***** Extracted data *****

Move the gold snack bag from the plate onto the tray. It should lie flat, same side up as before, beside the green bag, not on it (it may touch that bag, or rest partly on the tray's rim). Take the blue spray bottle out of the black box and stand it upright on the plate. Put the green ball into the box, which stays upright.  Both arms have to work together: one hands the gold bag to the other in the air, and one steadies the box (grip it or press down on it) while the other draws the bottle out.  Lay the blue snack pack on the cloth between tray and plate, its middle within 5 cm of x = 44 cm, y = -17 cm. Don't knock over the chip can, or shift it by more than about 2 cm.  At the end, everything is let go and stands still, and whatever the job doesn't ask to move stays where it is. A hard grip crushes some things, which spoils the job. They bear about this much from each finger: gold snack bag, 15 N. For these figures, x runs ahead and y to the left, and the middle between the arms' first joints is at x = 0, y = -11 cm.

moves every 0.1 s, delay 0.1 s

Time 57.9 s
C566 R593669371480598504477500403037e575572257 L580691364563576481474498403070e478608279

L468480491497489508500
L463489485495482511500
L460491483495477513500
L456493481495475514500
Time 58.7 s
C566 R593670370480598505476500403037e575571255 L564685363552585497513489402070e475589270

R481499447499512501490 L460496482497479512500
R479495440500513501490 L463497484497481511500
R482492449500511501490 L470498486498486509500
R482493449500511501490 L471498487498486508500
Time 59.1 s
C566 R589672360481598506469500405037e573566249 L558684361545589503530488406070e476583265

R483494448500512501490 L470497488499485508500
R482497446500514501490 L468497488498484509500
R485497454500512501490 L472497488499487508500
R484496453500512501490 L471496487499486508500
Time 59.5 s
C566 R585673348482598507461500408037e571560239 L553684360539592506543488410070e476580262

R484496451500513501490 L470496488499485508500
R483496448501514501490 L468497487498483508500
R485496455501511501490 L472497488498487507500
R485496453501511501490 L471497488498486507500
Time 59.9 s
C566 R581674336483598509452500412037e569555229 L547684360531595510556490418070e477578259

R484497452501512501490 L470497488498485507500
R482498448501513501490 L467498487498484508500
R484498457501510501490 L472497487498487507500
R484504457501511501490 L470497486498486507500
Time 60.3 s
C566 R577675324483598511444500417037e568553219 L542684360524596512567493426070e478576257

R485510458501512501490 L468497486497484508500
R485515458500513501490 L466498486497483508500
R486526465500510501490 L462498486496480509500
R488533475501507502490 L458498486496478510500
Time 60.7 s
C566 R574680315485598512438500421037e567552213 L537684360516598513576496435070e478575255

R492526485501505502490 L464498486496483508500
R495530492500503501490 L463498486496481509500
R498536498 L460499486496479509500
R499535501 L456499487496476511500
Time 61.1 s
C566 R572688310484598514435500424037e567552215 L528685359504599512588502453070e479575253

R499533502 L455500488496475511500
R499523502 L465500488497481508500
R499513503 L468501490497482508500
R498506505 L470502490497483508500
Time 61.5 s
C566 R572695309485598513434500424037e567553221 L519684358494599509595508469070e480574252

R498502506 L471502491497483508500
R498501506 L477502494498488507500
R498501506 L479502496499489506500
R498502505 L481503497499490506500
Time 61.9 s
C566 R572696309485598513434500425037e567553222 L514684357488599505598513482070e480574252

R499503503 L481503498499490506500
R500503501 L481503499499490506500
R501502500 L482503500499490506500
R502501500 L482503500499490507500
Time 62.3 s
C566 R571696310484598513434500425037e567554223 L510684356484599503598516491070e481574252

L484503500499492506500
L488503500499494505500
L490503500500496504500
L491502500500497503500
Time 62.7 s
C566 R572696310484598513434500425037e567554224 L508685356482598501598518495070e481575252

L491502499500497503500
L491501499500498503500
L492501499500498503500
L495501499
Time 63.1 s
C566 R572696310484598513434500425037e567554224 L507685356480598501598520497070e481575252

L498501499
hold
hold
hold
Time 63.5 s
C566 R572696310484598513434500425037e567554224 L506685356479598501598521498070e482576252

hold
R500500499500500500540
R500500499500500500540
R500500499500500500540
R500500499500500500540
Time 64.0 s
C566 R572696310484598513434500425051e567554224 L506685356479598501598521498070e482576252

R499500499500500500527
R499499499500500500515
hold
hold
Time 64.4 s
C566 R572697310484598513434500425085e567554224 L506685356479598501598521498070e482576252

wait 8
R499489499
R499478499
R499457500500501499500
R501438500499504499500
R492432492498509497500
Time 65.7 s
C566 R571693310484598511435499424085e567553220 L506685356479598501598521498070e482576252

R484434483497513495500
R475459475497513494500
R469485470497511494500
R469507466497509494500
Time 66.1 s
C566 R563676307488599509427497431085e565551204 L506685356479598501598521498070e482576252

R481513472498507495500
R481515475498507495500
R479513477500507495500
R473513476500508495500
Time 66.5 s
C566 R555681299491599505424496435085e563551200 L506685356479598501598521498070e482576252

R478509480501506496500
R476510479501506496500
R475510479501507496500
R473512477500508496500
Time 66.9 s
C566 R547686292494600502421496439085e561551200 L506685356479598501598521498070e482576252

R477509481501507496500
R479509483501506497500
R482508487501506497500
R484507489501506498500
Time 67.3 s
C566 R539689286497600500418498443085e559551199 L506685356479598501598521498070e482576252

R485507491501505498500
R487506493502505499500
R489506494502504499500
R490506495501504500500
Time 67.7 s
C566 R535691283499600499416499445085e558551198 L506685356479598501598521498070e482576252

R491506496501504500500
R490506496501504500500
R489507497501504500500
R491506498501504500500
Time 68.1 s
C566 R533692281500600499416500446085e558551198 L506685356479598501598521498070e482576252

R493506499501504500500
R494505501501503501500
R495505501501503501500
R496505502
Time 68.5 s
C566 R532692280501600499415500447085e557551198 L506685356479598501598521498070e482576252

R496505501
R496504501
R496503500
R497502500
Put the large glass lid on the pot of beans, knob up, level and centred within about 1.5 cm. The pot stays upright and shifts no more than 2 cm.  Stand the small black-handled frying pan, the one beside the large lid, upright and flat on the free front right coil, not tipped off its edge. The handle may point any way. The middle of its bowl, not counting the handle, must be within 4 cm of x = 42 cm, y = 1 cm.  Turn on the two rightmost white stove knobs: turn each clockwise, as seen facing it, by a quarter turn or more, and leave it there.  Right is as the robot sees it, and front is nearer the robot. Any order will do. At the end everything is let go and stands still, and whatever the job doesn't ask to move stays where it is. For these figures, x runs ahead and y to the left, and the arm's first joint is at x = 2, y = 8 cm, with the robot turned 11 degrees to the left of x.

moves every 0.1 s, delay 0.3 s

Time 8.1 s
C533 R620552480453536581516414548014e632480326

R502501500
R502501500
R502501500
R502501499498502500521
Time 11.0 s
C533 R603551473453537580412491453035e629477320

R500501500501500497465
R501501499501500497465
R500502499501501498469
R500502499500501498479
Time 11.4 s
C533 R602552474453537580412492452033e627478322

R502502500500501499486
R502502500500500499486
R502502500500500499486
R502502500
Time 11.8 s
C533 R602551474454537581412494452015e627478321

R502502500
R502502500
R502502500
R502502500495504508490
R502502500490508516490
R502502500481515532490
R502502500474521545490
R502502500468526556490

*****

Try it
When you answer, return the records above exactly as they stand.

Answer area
Move the gold snack bag from the plate onto the tray. It should lie flat, same side up as before, beside the green bag, not on it (it may touch that bag, or rest partly on the tray's rim). Take the blue spray bottle out of the black box and stand it upright on the plate. Put the green ball into the box, which stays upright.  Both arms have to work together: one hands the gold bag to the other in the air, and one steadies the box (grip it or press down on it) while the other draws the bottle out.  Lay the blue snack pack on the cloth between tray and plate, its middle within 5 cm of x = 44 cm, y = -17 cm. Don't knock over the chip can, or shift it by more than about 2 cm.  At the end, everything is let go and stands still, and whatever the job doesn't ask to move stays where it is. A hard grip crushes some things, which spoils the job. They bear about this much from each finger: gold snack bag, 15 N. For these figures, x runs ahead and y to the left, and the middle between the arms' first joints is at x = 0, y = -11 cm.

moves every 0.1 s, delay 0.1 s

Time 57.9 s
C566 R593669371480598504477500403037e575572257 L580691364563576481474498403070e478608279

L468480491497489508500
L463489485495482511500
L460491483495477513500
L456493481495475514500
Time 58.7 s
C566 R593670370480598505476500403037e575571255 L564685363552585497513489402070e475589270

R481499447499512501490 L460496482497479512500
R479495440500513501490 L463497484497481511500
R482492449500511501490 L470498486498486509500
R482493449500511501490 L471498487498486508500
Time 59.1 s
C566 R589672360481598506469500405037e573566249 L558684361545589503530488406070e476583265

R483494448500512501490 L470497488499485508500
R482497446500514501490 L468497488498484509500
R485497454500512501490 L472497488499487508500
R484496453500512501490 L471496487499486508500
Time 59.5 s
C566 R585673348482598507461500408037e571560239 L553684360539592506543488410070e476580262

R484496451500513501490 L470496488499485508500
R483496448501514501490 L468497487498483508500
R485496455501511501490 L472497488498487507500
R485496453501511501490 L471497488498486507500
Time 59.9 s
C566 R581674336483598509452500412037e569555229 L547684360531595510556490418070e477578259

R484497452501512501490 L470497488498485507500
R482498448501513501490 L467498487498484508500
R484498457501510501490 L472497487498487507500
R484504457501511501490 L470497486498486507500
Time 60.3 s
C566 R577675324483598511444500417037e568553219 L542684360524596512567493426070e478576257

R485510458501512501490 L468497486497484508500
R485515458500513501490 L466498486497483508500
R486526465500510501490 L462498486496480509500
R488533475501507502490 L458498486496478510500
Time 60.7 s
C566 R574680315485598512438500421037e567552213 L537684360516598513576496435070e478575255

R492526485501505502490 L464498486496483508500
R495530492500503501490 L463498486496481509500
R498536498 L460499486496479509500
R499535501 L456499487496476511500
Time 61.1 s
C566 R572688310484598514435500424037e567552215 L528685359504599512588502453070e479575253

R499533502 L455500488496475511500
R499523502 L465500488497481508500
R499513503 L468501490497482508500
R498506505 L470502490497483508500
Time 61.5 s
C566 R572695309485598513434500424037e567553221 L519684358494599509595508469070e480574252

R498502506 L471502491497483508500
R498501506 L477502494498488507500
R498501506 L479502496499489506500
R498502505 L481503497499490506500
Time 61.9 s
C566 R572696309485598513434500425037e567553222 L514684357488599505598513482070e480574252

R499503503 L481503498499490506500
R500503501 L481503499499490506500
R501502500 L482503500499490506500
R502501500 L482503500499490507500
Time 62.3 s
C566 R571696310484598513434500425037e567554223 L510684356484599503598516491070e481574252

L484503500499492506500
L488503500499494505500
L490503500500496504500
L491502500500497503500
Time 62.7 s
C566 R572696310484598513434500425037e567554224 L508685356482598501598518495070e481575252

L491502499500497503500
L491501499500498503500
L492501499500498503500
L495501499
Time 63.1 s
C566 R572696310484598513434500425037e567554224 L507685356480598501598520497070e481575252

L498501499
hold
hold
hold
Time 63.5 s
C566 R572696310484598513434500425037e567554224 L506685356479598501598521498070e482576252

hold
R500500499500500500540
R500500499500500500540
R500500499500500500540
R500500499500500500540
Time 64.0 s
C566 R572696310484598513434500425051e567554224 L506685356479598501598521498070e482576252

R499500499500500500527
R499499499500500500515
hold
hold
Time 64.4 s
C566 R572697310484598513434500425085e567554224 L506685356479598501598521498070e482576252

wait 8
R499489499
R499478499
R499457500500501499500
R501438500499504499500
R492432492498509497500
Time 65.7 s
C566 R571693310484598511435499424085e567553220 L506685356479598501598521498070e482576252

R484434483497513495500
R475459475497513494500
R469485470497511494500
R469507466497509494500
Time 66.1 s
C566 R563676307488599509427497431085e565551204 L506685356479598501598521498070e482576252

R481513472498507495500
R481515475498507495500
R479513477500507495500
R473513476500508495500
Time 66.5 s
C566 R555681299491599505424496435085e563551200 L506685356479598501598521498070e482576252

R478509480501506496500
R476510479501506496500
R475510479501507496500
R473512477500508496500
Time 66.9 s
C566 R547686292494600502421496439085e561551200 L506685356479598501598521498070e482576252

R477509481501507496500
R479509483501506497500
R482508487501506497500
R484507489501506498500
Time 67.3 s
C566 R539689286497600500418498443085e559551199 L506685356479598501598521498070e482576252

R485507491501505498500
R487506493502505499500
R489506494502504499500
R490506495501504500500
Time 67.7 s
C566 R535691283499600499416499445085e558551198 L506685356479598501598521498070e482576252

R491506496501504500500
R490506496501504500500
R489507497501504500500
R491506498501504500500
Time 68.1 s
C566 R533692281500600499416500446085e558551198 L506685356479598501598521498070e482576252

R493506499501504500500
R494505501501503501500
R495505501501503501500
R496505502
Time 68.5 s
C566 R532692280501600499415500447085e557551198 L506685356479598501598521498070e482576252

R496505501
R496504501
R496503500
R497502500
Put the large glass lid on the pot of beans, knob up, level and centred within about 1.5 cm. The pot stays upright and shifts no more than 2 cm.  Stand the small black-handled frying pan, the one beside the large lid, upright and flat on the free front right coil, not tipped off its edge. The handle may point any way. The middle of its bowl, not counting the handle, must be within 4 cm of x = 42 cm, y = 1 cm.  Turn on the two rightmost white stove knobs: turn each clockwise, as seen facing it, by a quarter turn or more, and leave it there.  Right is as the robot sees it, and front is nearer the robot. Any order will do. At the end everything is let go and stands still, and whatever the job doesn't ask to move stays where it is. For these figures, x runs ahead and y to the left, and the arm's first joint is at x = 2, y = 8 cm, with the robot turned 11 degrees to the left of x.

moves every 0.1 s, delay 0.3 s

Time 8.1 s
C533 R620552480453536581516414548014e632480326

R502501500
R502501500
R502501500
R502501499498502500521
Time 11.0 s
C533 R603551473453537580412491453035e629477320

R500501500501500497465
R501501499501500497465
R500502499501501498469
R500502499500501498479
Time 11.4 s
C533 R602552474453537580412492452033e627478322

R502502500500501499486
R502502500500500499486
R502502500500500499486
R502502500
Time 11.8 s
C533 R602551474454537581412494452015e627478321

R502502500
R502502500
R502502500
R502502500495504508490
R502502500490508516490
R502502500481515532490
R502502500474521545490
R502502500468526556490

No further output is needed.